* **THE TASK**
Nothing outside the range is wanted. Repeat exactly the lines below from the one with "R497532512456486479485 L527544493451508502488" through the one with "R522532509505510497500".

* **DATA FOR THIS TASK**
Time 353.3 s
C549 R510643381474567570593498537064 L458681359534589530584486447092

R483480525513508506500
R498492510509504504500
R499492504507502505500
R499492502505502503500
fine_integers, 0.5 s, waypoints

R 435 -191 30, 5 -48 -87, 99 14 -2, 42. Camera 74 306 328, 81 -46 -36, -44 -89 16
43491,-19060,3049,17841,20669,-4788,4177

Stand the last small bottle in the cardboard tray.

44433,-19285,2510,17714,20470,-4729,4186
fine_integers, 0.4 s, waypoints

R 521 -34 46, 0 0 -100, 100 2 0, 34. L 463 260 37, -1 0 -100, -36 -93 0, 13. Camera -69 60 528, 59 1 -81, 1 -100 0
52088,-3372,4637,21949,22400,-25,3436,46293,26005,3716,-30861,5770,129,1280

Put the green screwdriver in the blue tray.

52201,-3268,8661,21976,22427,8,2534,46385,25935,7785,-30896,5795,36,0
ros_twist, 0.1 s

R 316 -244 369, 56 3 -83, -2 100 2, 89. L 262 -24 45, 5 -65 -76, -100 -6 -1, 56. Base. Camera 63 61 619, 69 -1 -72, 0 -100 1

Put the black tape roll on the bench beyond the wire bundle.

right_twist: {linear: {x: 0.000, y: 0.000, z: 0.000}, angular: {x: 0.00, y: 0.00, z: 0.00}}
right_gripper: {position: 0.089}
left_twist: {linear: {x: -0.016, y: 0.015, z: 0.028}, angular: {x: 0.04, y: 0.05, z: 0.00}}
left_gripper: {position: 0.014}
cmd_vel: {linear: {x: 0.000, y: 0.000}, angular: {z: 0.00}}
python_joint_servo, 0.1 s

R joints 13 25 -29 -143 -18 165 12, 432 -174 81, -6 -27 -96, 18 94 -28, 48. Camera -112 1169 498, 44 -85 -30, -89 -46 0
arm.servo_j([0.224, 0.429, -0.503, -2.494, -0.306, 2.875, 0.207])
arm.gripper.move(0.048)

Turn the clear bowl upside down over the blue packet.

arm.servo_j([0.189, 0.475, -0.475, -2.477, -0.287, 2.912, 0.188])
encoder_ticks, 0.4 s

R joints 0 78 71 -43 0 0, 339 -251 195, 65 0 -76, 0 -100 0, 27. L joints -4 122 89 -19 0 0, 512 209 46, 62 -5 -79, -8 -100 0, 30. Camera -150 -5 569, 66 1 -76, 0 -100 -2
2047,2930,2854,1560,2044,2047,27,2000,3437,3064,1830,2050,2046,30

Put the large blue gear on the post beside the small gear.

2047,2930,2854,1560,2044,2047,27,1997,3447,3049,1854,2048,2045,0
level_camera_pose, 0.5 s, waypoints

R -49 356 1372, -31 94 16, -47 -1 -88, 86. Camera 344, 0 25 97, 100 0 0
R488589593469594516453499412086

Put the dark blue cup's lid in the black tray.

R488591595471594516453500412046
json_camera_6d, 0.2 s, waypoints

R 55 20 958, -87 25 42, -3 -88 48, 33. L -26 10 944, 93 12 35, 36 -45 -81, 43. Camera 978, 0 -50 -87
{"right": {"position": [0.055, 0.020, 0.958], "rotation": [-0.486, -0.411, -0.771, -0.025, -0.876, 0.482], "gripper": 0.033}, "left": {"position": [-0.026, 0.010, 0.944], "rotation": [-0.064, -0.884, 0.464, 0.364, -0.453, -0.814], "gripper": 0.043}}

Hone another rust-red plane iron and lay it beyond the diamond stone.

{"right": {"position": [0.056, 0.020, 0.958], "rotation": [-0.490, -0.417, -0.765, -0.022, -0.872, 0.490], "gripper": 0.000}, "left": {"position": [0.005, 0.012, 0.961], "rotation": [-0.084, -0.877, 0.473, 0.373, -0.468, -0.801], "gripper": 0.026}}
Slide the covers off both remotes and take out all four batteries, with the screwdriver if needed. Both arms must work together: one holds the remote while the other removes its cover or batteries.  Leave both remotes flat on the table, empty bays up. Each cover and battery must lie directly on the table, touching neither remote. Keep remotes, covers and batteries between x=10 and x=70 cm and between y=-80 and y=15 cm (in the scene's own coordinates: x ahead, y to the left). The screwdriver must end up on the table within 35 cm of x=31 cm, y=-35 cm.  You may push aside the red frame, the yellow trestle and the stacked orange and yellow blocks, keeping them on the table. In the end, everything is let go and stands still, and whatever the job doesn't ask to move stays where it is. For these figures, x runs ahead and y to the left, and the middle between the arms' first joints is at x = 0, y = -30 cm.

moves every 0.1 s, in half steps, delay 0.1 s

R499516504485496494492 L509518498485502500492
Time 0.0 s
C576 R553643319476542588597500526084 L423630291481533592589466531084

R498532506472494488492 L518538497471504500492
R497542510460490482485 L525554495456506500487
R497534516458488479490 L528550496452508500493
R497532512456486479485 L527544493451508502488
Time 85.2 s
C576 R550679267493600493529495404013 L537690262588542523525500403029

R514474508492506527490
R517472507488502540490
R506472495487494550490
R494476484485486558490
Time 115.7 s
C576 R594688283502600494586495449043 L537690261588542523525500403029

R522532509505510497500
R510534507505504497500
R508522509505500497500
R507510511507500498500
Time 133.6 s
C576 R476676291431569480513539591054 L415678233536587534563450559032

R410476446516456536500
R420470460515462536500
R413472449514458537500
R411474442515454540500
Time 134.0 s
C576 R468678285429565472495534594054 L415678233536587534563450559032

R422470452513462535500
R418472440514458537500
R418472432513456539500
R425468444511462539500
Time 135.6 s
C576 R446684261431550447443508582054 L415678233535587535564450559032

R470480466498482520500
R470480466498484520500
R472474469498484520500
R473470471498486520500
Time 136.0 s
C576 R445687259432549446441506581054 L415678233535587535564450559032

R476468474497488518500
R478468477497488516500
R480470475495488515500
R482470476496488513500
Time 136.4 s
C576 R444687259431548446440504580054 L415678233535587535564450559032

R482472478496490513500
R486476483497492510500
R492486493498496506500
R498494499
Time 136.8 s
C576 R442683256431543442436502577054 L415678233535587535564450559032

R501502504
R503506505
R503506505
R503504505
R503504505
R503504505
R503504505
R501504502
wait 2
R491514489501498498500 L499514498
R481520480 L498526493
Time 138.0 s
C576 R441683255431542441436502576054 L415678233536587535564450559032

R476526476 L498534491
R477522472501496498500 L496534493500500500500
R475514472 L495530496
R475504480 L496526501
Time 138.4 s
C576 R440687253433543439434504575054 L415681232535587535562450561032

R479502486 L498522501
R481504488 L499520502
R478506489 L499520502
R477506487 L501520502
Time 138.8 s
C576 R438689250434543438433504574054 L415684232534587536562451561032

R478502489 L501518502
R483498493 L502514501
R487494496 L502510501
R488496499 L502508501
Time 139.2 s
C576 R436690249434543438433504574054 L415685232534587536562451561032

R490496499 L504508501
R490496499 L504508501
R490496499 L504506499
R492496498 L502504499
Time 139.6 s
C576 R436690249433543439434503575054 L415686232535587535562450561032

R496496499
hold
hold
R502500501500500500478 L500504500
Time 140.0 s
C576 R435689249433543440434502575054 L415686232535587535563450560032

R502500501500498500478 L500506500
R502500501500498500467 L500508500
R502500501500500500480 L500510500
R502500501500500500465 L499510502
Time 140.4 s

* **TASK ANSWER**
R497532512456486479485 L527544493451508502488
Time 85.2 s
C576 R550679267493600493529495404013 L537690262588542523525500403029

R514474508492506527490
R517472507488502540490
R506472495487494550490
R494476484485486558490
Time 115.7 s
C576 R594688283502600494586495449043 L537690261588542523525500403029

R522532509505510497500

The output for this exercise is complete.